É, assim, manifesta a inadmissibilidade do recurso pretendido.
8. Mas, ainda que se entendesse o recurso interposto ao abrigo da al. b) do nº 1 do artigo 70º, continuariam a faltar outros pressupostos de admissibilidade do recurso.
Só no requerimento de interposição do recurso suscitou o recorrente, pela primeira vez, a inconstitucionalidade das normas constantes dos artigos 26º a 31º do Decreto-Lei nº 387/B/84, de 29 de Dezembro, o que vale por dizer-se que não o fez durante o processo, como lhe era exigido.
É que, suscitar a inconstitucionalidade de uma norma jurídica, durante o processo, significa fazê-lo a tempo de o tribunal recorrido poder conhecer dessa questão e pronunciar-se sobre a mesma, ou seja, antes de esgotado o poder jurisdicional respectivo.
É, pois, manifestamente extemporânea a suscitação da questão da inconstitucionalidade das normas indicadas, feita pela primeira vez no requerimento de interposição do recurso para o Tribunal Constitucional. Verifica-se, assim, a falta manifesta de um pressuposto essencial para o conhecimento do presente recurso (artigo 70º, número 1, alínea b) da Lei do Tribunal Constitucional): o recorrente não suscitou durante o processo a questão de inconstitucionalidade de uma norma efectivamente aplicada pelo tribunal recorrido.
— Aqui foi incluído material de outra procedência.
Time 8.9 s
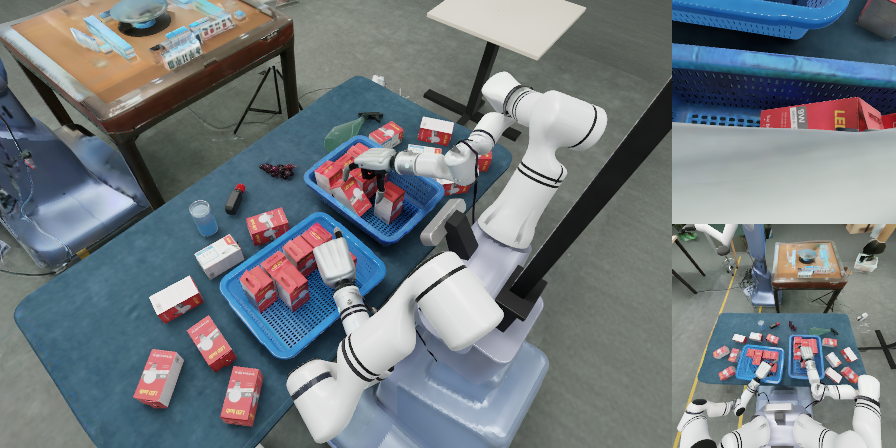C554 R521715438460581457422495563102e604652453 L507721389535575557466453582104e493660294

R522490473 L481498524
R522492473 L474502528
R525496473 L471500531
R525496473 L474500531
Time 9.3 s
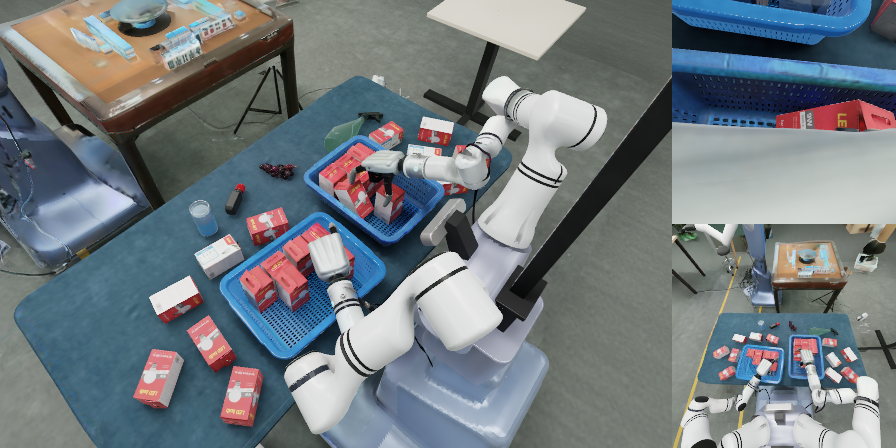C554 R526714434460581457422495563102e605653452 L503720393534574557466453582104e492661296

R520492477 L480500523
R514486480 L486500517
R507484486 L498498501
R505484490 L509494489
9. Além de que a decisão recorrida sempre admitia ainda recurso de agravo, nos termos do artigo 39º do Decreto-Lei nº
387-B/84, pelo que se não encontravam esgotados os recursos ordinários que ao caso cabiam.
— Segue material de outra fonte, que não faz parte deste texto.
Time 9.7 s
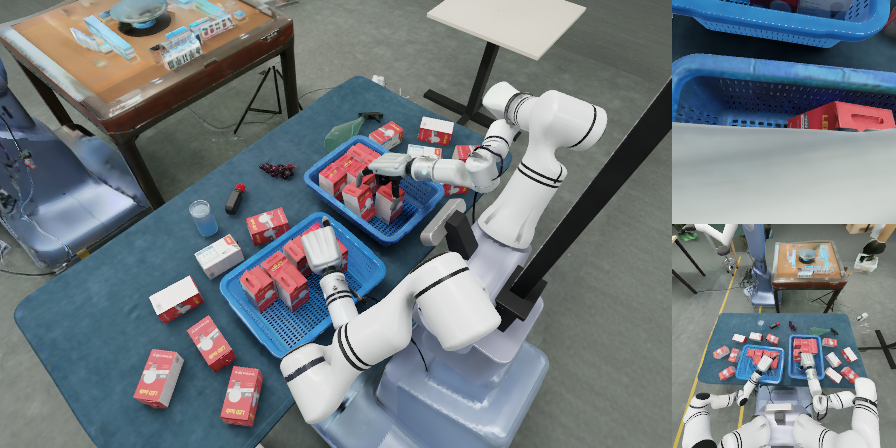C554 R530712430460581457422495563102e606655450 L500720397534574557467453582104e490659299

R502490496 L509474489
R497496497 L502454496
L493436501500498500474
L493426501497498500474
Nem tão-pouco fez a decisão recorrida aplicação das normas indicadas pelo reclamante. Como aí se pode ler, «o requerente não defende nos autos qualquer interesse próprio, como exige o art.
8º acima referido» (do Decreto-Lei nº 387-B/84), assim o considerando parte ilegítima, e indeferindo com tal fundamento o pedido de apoio judiciário. Não havendo aplicação efectiva, ainda que implícita, das normas em questão, manifestamente falta por aqui também outro pressuposto necessário para o pretendido recurso de constitucionalidade.
III - DECISÃO
10. Nestes termos, e pelos fundamento expostos, decide-se indeferir a presente reclamação, fixando-se a taxa de justiça em unidades de conta.